I’m a wuss.
I figured that out on August 20, when a guard was leading me down the cellblock in manacles and leg irons, and I looked through the bars of one cage, and there was Dan Choi, the former Army lieutenant turned gay rights activist.
I knew he’d been arrested with us that morning outside the White House, protesting a climate-killing pipeline called Keystone XL, planned to run from the tar sands of Alberta to the Gulf of Mexico. But it was only now, in the DC jail’s Central Cell Block, that it really struck me what his participation meant. He’d been down this road before—arrested three times outside the White House, galvanizing the successful effort to end “don’t ask, don’t tell”—so unlike the rest of us, he had a pretty good sense of how his day would end. He did it anyway.

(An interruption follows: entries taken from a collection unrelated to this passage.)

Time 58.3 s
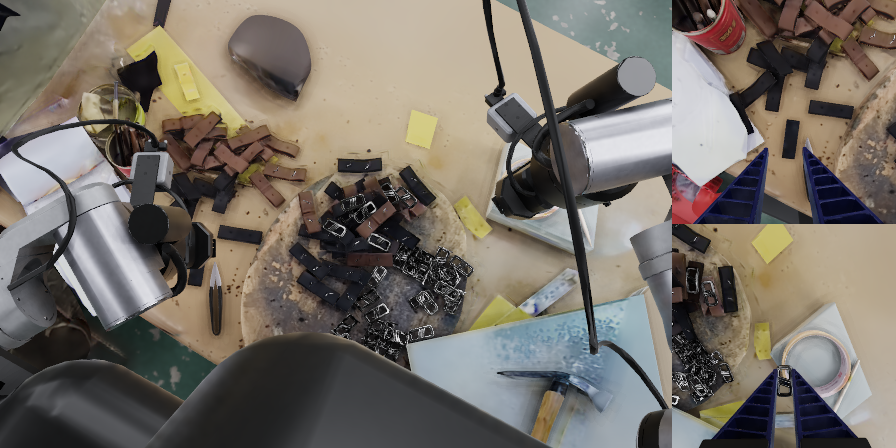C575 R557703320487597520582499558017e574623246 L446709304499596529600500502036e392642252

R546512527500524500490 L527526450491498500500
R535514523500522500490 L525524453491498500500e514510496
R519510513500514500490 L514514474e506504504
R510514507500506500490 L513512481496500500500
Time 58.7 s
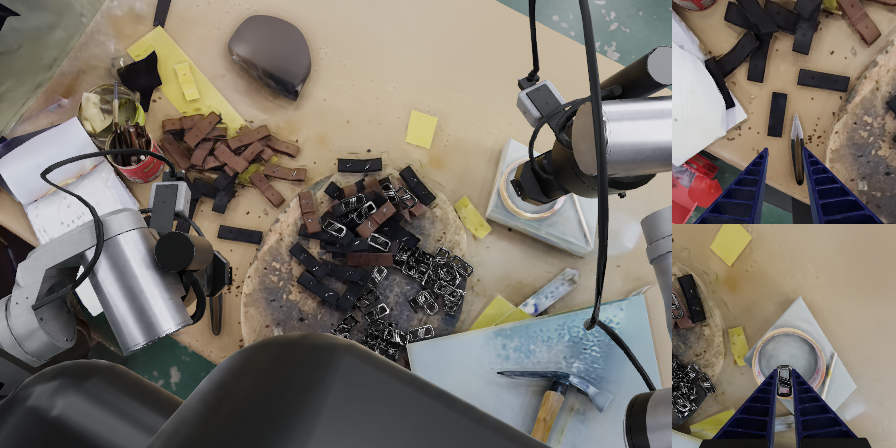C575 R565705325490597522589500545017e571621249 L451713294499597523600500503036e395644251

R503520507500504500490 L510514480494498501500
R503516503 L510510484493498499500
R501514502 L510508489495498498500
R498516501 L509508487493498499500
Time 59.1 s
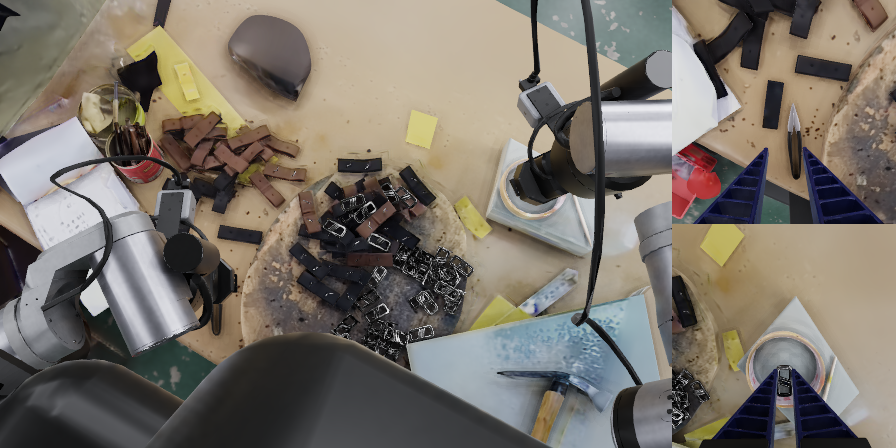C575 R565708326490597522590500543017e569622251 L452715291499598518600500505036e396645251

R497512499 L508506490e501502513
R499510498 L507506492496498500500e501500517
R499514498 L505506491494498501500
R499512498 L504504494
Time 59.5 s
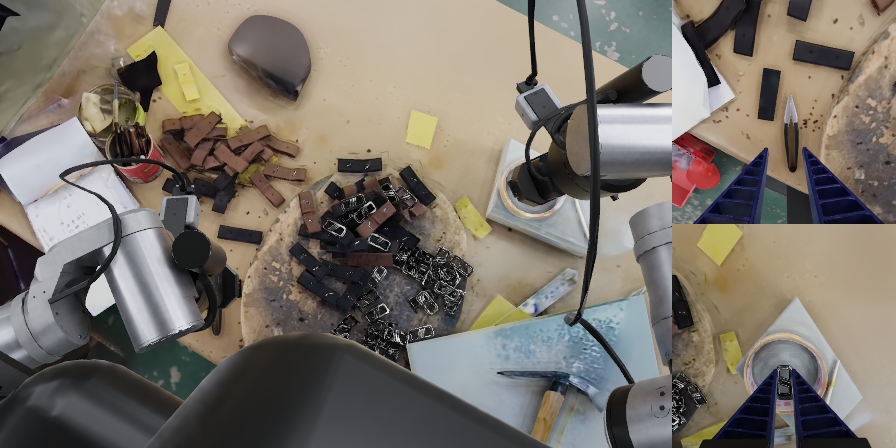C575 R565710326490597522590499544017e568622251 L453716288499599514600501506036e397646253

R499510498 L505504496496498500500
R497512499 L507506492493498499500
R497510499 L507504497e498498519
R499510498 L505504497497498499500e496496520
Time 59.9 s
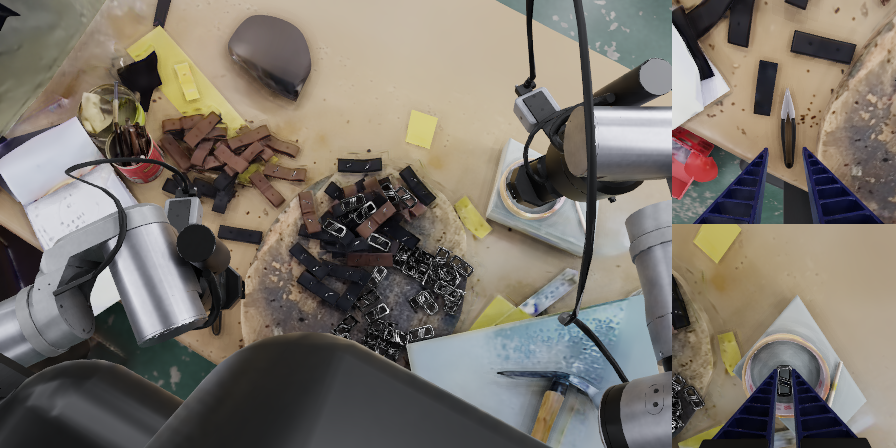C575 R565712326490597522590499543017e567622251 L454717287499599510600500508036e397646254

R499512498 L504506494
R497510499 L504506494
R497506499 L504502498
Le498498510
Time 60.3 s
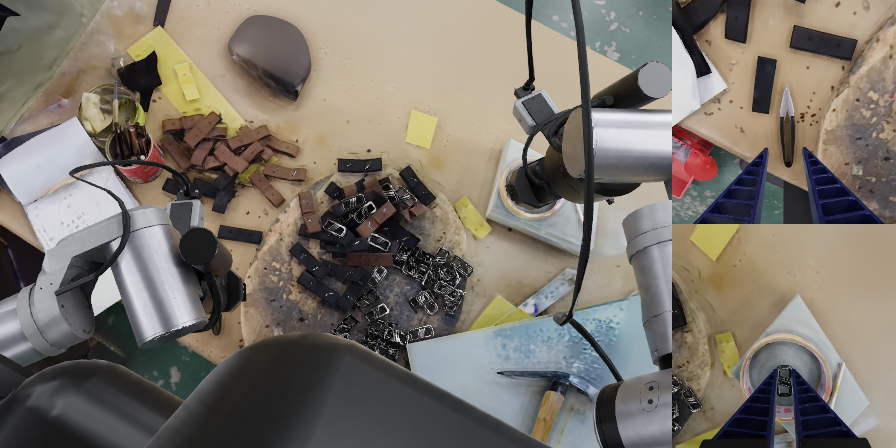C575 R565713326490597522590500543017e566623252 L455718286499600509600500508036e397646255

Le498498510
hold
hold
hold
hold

He did it even though climate change isn’t his issue. I didn’t come forward to do time for gay marriage, or immigration reform or any of the other things I believe in; I’m an environmentalist. So looking at Dan made me understand what solidarity looks like—how those of us on the fringe should be uniting to provide common pressure on an administration and a Congress that rarely feels enough heat to veer from the corporate status quo.
Mostly, though, I felt like a wuss—and not just because I wasn’t sure I ever wanted to come back to prison (two nights in Central Cell Block is exactly as much fun as it sounds like). I felt like a wuss because this kind of tough politics scares me. It’s hard for me to take on a president I worked to elect, hard to say the plain truth: that on environmental issues he’s been content to make small changes around the edge but unwilling to use the power of his office to make real change.
Take this pipeline, for example; it should be the easiest of calls. It will be the main outlet for oil from what is the second-largest pool of carbon on the planet, after only Saudi Arabia. But when we struck oil in Saudi Arabia we didn’t know about global warming. Now we do—enough to know that if we fully develop this field, in the words of NASA scientist James Hansen, it’s “essentially game over for the climate.” Any president who heard those words from his most renowned federal atmospheric scientist would, you think, stop the project dead. Especially a president who, on the night of his nomination, promised that during his presidency the “rise of the oceans will begin to slow, and the planet begin to heal.”
And yet the administration has done nothing of the sort. The State Department gave the project a green light in its environmental impact statement, dismissing the threat of sharp increases in carbon emissions. The usual Washington chicanery has been fully in evidence: the pipeline company hired Hillary Clinton’s former deputy campaign manager as its chief lobbyist, and Wikileaks documents showed American envoys working with the Canadian oil barons to produce “favorable media coverage.” President Obama, by all insider accounts, is likely to sign the “certificate of national interest” the project requires. Faced with a choice between the base that elected him and Big Oil, everyone assumes the president will go with Exxon.